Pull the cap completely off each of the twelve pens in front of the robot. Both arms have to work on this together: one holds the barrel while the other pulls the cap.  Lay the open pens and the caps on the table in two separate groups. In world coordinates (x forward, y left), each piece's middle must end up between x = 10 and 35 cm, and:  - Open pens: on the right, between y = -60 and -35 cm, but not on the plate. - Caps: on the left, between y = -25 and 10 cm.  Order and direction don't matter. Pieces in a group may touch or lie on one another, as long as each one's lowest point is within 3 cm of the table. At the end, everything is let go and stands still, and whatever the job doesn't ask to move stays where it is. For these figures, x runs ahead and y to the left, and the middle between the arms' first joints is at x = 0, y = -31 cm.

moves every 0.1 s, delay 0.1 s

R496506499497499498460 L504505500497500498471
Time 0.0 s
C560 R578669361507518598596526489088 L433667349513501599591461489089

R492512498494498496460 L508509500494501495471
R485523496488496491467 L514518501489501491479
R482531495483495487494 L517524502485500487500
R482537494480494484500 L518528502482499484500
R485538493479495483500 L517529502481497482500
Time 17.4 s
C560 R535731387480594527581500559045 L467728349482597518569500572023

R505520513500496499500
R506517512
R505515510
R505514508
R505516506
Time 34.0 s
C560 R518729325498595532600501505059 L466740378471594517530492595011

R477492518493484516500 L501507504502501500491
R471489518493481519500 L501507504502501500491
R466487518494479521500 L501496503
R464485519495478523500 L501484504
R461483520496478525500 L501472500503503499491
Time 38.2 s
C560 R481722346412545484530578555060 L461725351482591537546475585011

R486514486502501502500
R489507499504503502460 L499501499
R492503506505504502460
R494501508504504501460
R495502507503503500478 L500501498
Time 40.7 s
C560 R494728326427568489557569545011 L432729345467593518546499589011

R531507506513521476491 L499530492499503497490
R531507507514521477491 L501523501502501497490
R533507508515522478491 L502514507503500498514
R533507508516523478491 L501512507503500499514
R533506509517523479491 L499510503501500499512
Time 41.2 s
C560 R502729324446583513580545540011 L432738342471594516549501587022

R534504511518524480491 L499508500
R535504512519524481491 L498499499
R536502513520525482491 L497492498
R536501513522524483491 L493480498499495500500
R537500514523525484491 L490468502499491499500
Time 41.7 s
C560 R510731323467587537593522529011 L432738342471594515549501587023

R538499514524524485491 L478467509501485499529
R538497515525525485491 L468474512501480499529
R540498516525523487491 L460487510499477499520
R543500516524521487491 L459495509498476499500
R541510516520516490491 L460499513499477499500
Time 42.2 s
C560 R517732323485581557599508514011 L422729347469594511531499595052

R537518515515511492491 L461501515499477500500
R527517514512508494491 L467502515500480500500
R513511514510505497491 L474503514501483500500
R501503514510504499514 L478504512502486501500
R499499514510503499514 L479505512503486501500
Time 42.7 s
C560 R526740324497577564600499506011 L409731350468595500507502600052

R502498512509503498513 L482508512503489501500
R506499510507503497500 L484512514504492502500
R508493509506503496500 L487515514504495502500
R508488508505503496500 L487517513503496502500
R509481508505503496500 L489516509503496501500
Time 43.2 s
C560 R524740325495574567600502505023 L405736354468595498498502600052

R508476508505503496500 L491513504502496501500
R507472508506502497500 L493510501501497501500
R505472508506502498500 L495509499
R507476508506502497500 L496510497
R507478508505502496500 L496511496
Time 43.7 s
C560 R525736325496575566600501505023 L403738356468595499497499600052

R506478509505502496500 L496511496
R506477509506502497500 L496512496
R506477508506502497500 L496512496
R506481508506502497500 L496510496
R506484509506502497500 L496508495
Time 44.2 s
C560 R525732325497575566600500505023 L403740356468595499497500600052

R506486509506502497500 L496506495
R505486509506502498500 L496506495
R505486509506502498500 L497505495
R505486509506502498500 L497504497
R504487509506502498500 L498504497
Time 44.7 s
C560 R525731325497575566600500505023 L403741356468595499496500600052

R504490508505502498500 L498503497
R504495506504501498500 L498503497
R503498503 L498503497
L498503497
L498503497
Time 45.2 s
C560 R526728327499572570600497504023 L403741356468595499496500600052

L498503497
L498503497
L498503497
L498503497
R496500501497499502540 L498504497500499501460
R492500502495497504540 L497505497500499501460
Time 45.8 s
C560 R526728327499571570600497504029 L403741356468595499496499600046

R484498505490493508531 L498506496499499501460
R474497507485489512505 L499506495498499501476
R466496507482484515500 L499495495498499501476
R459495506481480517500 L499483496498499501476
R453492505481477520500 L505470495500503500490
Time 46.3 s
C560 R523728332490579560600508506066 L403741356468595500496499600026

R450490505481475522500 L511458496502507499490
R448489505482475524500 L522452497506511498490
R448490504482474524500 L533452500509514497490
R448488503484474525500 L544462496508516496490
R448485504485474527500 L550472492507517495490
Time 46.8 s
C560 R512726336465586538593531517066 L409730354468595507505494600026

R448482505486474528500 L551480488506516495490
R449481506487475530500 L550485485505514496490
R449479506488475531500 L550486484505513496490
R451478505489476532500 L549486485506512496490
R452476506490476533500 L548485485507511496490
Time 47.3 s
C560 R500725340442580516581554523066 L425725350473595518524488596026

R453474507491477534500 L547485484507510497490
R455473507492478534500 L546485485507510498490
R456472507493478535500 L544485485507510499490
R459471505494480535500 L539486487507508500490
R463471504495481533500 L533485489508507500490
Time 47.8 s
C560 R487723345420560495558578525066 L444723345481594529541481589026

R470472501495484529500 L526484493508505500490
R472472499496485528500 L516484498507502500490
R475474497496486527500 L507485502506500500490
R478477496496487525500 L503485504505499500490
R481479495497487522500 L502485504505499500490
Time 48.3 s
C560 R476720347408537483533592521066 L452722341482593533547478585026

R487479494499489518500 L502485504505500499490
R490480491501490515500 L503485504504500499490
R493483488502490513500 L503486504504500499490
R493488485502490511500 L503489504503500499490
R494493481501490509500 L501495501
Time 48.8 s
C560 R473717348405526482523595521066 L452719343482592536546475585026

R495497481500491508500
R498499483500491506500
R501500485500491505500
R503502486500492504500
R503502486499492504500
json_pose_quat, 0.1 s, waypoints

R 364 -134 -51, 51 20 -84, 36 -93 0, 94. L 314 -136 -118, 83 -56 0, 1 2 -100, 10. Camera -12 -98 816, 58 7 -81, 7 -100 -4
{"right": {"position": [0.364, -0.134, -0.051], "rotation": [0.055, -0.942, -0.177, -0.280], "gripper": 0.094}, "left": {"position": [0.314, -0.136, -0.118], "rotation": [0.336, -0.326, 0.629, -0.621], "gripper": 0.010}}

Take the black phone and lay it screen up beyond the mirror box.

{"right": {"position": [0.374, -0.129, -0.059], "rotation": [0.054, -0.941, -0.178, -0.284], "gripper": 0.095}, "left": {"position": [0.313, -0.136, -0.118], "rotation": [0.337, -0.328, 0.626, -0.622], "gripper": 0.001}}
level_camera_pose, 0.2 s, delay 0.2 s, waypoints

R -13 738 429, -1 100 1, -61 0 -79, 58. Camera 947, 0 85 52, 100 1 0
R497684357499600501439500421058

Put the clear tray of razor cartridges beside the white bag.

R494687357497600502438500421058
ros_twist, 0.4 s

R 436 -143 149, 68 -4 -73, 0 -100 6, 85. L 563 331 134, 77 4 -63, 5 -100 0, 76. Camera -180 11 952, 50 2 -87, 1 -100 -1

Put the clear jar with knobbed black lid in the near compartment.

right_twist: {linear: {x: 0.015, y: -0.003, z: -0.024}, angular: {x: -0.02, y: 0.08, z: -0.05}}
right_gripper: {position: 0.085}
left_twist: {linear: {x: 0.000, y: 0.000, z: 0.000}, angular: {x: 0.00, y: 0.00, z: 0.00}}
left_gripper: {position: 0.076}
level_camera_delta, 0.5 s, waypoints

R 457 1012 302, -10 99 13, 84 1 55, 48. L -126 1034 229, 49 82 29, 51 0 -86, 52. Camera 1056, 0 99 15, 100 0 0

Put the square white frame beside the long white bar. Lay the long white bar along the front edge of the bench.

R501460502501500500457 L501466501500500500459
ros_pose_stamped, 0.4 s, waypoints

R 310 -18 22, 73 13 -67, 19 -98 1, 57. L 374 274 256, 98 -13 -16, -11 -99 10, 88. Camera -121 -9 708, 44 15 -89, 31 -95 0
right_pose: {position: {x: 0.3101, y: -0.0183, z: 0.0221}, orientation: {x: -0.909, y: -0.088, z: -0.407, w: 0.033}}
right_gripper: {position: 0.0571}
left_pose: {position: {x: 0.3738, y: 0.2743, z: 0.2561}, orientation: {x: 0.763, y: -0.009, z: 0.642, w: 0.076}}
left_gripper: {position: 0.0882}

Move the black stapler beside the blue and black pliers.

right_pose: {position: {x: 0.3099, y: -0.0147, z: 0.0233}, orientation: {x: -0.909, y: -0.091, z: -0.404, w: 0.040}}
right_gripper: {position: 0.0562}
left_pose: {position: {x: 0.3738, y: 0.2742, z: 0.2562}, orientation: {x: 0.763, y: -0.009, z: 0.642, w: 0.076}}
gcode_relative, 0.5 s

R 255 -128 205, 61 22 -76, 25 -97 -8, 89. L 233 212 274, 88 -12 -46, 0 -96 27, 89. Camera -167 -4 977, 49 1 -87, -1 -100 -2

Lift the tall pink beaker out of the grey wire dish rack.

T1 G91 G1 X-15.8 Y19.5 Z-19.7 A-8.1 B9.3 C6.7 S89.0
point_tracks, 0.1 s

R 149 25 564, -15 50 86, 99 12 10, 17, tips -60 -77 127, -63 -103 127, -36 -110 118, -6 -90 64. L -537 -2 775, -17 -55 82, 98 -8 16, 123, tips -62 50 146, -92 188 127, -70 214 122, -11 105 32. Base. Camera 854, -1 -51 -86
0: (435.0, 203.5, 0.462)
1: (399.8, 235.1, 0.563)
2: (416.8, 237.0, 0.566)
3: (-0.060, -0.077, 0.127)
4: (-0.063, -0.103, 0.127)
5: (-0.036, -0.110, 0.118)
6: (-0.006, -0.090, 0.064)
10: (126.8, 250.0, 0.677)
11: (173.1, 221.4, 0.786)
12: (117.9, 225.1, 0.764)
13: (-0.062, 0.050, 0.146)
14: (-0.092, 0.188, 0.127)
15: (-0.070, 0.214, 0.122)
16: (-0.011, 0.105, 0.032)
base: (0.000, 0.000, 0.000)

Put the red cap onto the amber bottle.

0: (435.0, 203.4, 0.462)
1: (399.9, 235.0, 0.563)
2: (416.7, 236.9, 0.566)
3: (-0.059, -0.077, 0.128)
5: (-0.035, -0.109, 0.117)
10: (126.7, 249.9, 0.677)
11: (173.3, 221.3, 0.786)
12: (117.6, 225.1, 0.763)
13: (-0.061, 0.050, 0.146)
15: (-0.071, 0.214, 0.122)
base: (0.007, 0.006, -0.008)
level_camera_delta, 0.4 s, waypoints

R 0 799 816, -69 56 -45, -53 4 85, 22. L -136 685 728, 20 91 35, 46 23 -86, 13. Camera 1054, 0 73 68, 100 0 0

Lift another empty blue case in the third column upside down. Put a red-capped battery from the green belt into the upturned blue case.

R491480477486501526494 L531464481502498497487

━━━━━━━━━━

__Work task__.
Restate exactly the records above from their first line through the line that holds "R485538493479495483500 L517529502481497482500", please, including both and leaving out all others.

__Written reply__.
Pull the cap completely off each of the twelve pens in front of the robot. Both arms have to work on this together: one holds the barrel while the other pulls the cap.  Lay the open pens and the caps on the table in two separate groups. In world coordinates (x forward, y left), each piece's middle must end up between x = 10 and 35 cm, and:  - Open pens: on the right, between y = -60 and -35 cm, but not on the plate. - Caps: on the left, between y = -25 and 10 cm.  Order and direction don't matter. Pieces in a group may touch or lie on one another, as long as each one's lowest point is within 3 cm of the table. At the end, everything is let go and stands still, and whatever the job doesn't ask to move stays where it is. For these figures, x runs ahead and y to the left, and the middle between the arms' first joints is at x = 0, y = -31 cm.

moves every 0.1 s, delay 0.1 s

R496506499497499498460 L504505500497500498471
Time 0.0 s
C560 R578669361507518598596526489088 L433667349513501599591461489089

R492512498494498496460 L508509500494501495471
R485523496488496491467 L514518501489501491479
R482531495483495487494 L517524502485500487500
R482537494480494484500 L518528502482499484500
R485538493479495483500 L517529502481497482500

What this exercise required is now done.